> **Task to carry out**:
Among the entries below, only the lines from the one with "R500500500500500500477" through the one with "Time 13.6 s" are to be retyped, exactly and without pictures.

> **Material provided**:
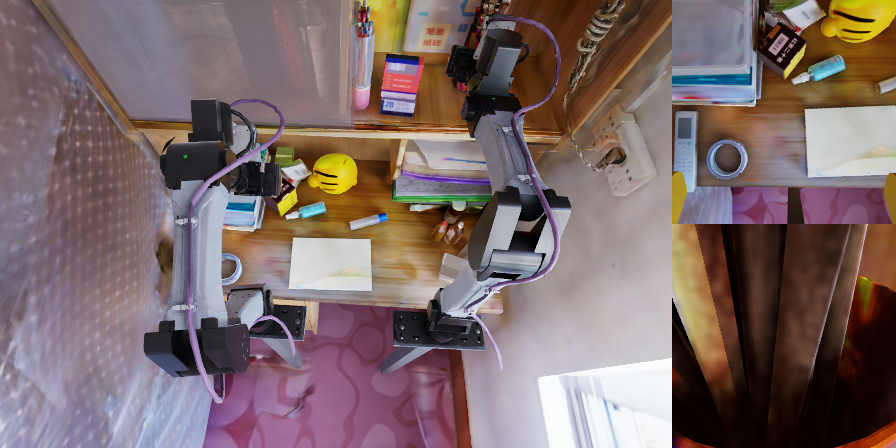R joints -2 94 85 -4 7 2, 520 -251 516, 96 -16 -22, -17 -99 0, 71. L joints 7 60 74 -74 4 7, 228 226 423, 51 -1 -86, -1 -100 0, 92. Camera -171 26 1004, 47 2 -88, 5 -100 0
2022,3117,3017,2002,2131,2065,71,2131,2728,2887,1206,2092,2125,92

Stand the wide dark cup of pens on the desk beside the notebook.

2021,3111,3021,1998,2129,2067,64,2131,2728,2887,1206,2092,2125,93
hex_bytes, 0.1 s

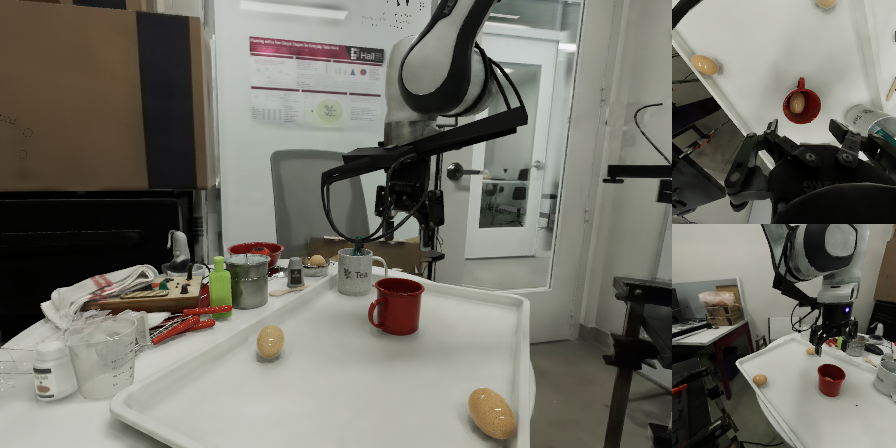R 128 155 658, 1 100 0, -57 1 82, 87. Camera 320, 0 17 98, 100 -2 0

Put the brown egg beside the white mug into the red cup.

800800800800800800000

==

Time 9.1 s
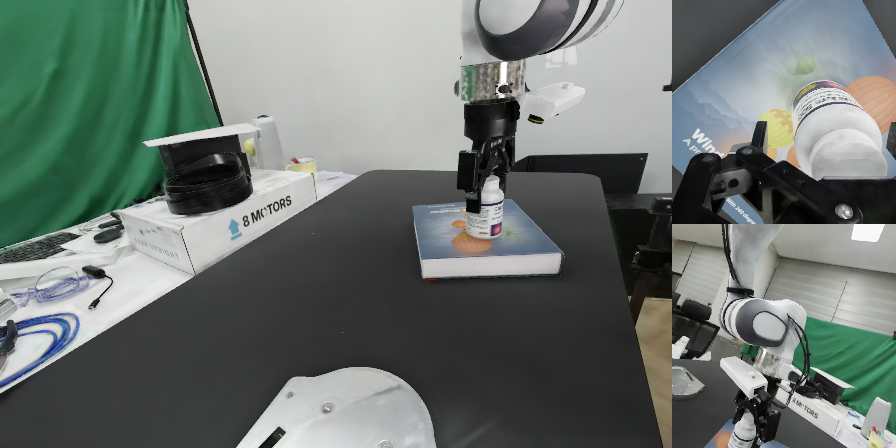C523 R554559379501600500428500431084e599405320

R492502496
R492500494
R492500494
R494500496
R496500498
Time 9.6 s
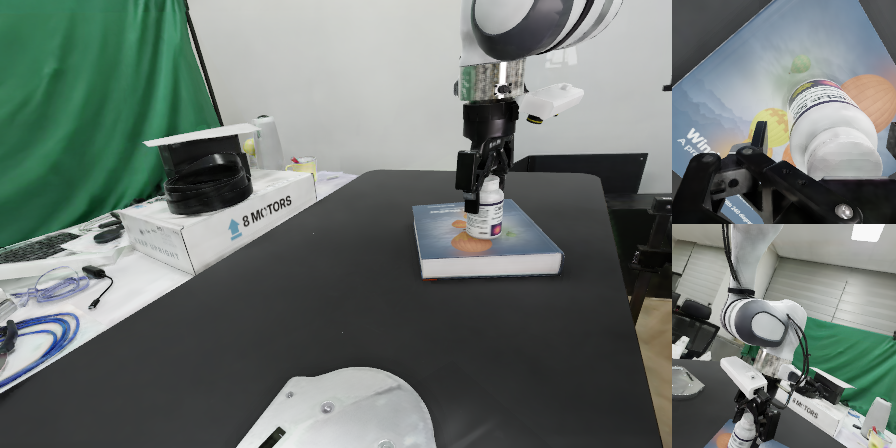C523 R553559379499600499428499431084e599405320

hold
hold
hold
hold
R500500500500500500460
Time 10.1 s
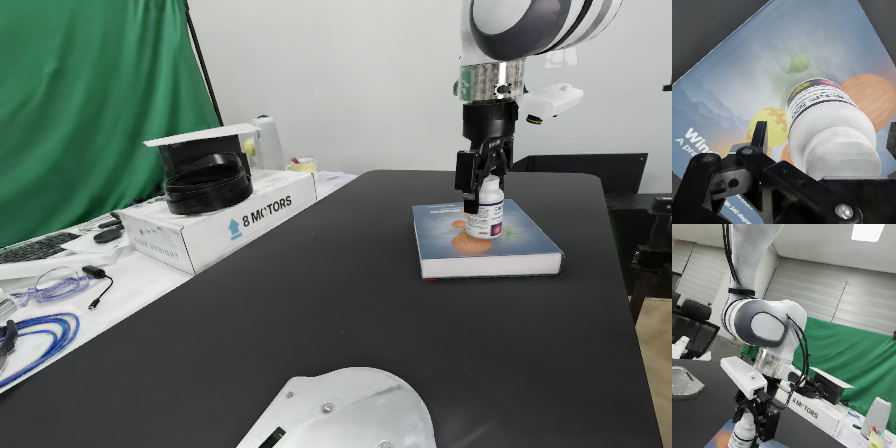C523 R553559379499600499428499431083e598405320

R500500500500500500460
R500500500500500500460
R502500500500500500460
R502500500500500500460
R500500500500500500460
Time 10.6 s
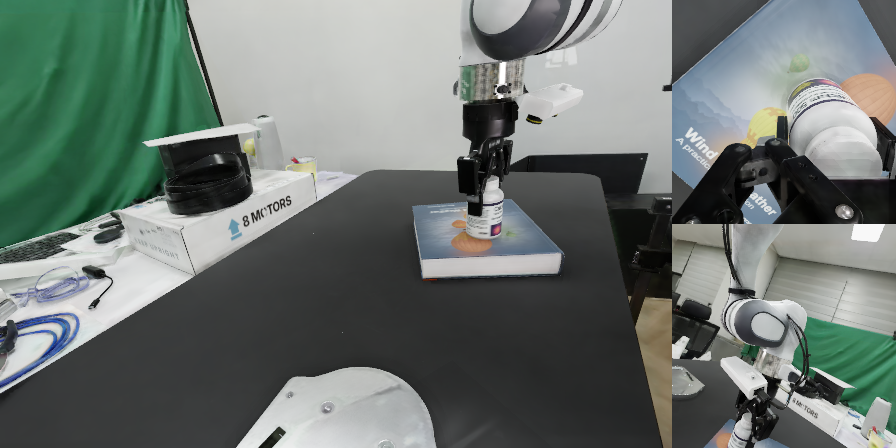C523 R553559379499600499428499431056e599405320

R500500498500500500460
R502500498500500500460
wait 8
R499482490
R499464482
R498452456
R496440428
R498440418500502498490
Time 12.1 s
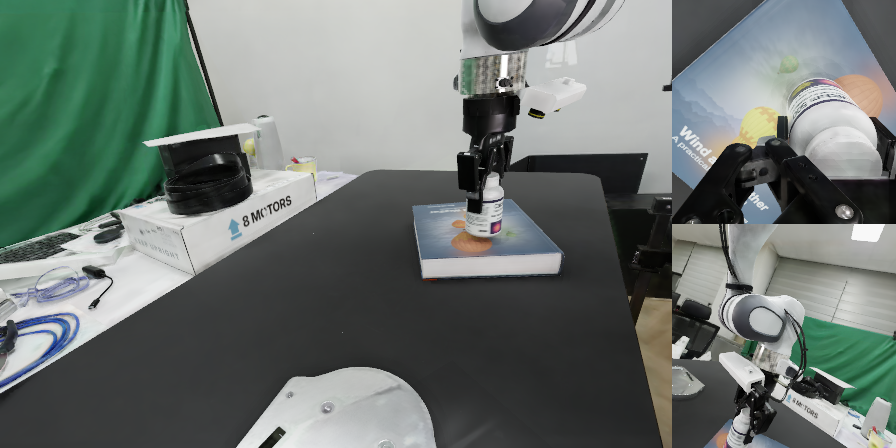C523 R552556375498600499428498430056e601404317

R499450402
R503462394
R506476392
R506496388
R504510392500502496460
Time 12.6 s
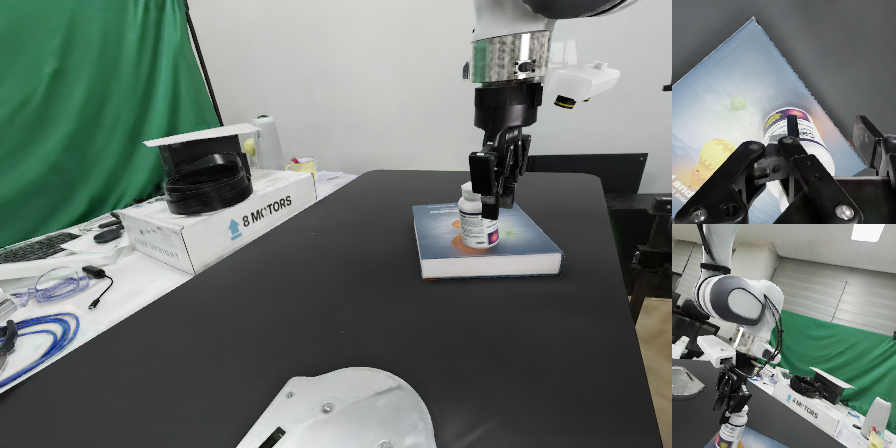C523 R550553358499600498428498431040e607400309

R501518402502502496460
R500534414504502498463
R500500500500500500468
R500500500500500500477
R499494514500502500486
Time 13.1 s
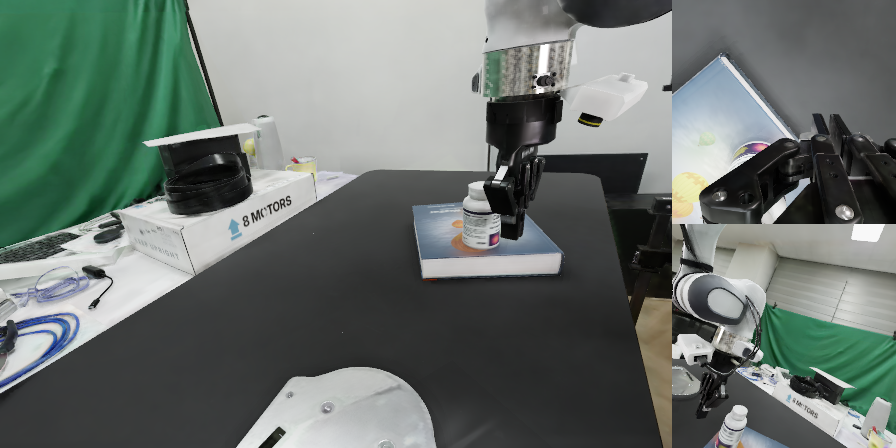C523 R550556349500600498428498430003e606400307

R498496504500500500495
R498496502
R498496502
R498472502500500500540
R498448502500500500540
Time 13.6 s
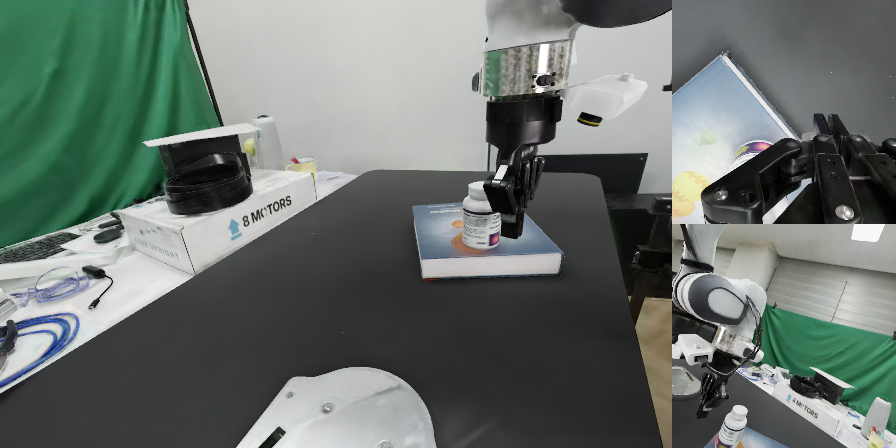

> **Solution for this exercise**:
R500500500500500500477
R499494514500502500486
Time 13.1 s
C523 R550556349500600498428498430003e606400307

R498496504500500500495
R498496502
R498496502
R498472502500500500540
R498448502500500500540
Time 13.6 s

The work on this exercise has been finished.